After moving to South Egremont, she befriended Impressionist painters Charles and Katherine Almond Hulbert, and received her first painting instruction from them.
[9][10] In 1925, Humber moved to New York City to study at the National Academy of Design, and beginning in 1928, took concurrent classes at the Art Students League, where she began to develop a Regionalist painting style.
[2] As a student in New York, Humber exhibited works at Jean Roosevelt's GRD Studio, the Three Arts Club, and Macy's department store.
[8] In 1933 and 1934, Humber received fellowships from the Tiffany Foundation to paint in Oyster Bay, New York, where she was influenced by artists such as Luigi Lucioni, Edna Reindel, and Paul Cadmus.

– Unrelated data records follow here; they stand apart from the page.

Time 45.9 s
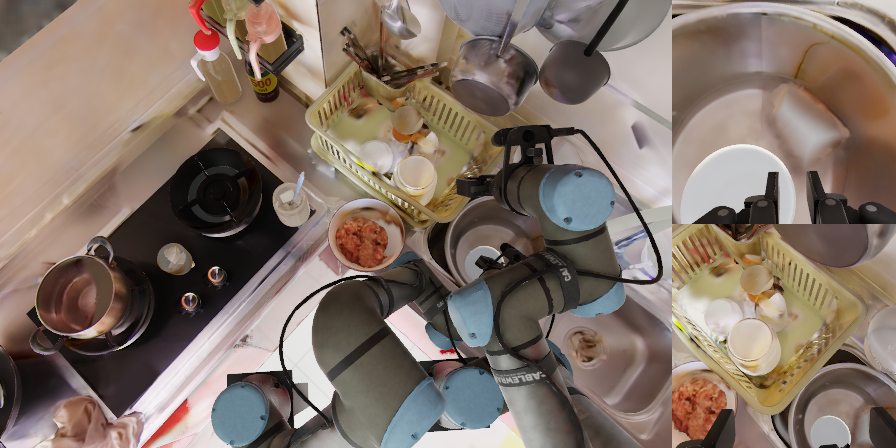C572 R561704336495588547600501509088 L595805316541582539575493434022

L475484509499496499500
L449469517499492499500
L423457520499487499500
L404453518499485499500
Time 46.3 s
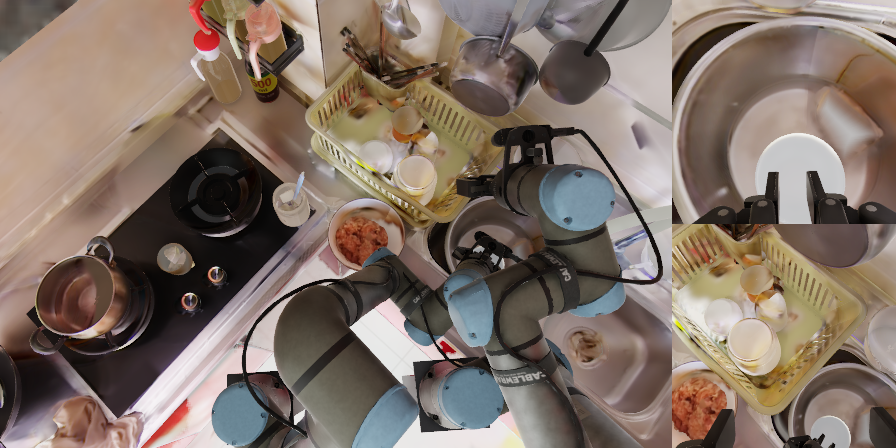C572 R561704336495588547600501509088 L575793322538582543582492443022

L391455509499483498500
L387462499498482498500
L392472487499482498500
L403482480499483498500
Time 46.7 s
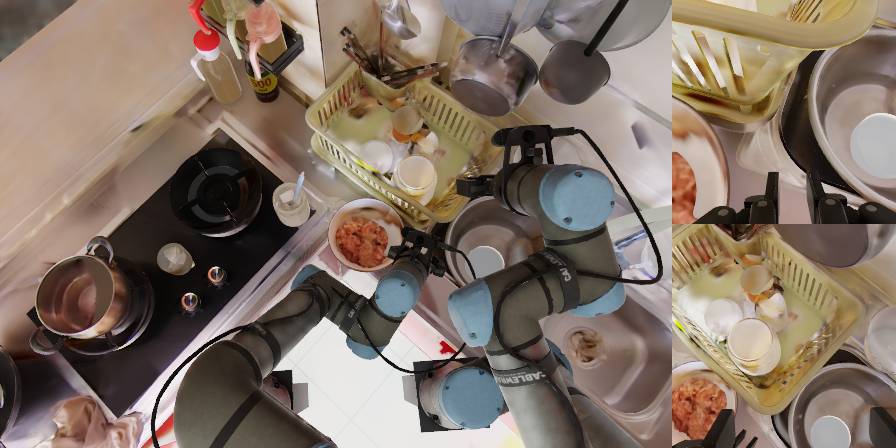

[8][1] Humber's work shifted after moving to the Northwest, and she heavily favored depicting natural landscapes over the city scenes she had previously been known for.
[8][12] She earned a local reputation for standing out from the Northwest School of artists, which included Mark Tobey, Morris Graves, and Guy Anderson.
[11] In 1946, she had a solo exhibition at the Seattle Art Museum, and won a prize for her painting Green River, which was shown with the National League of American Pen Women at the Smithsonian Institution.
[8][13] Though she continued to work with oils and hard-edge styles, she began to abandon Regionalism and experimented with printmaking, Sumi painting, and serigraphs in the 1970s.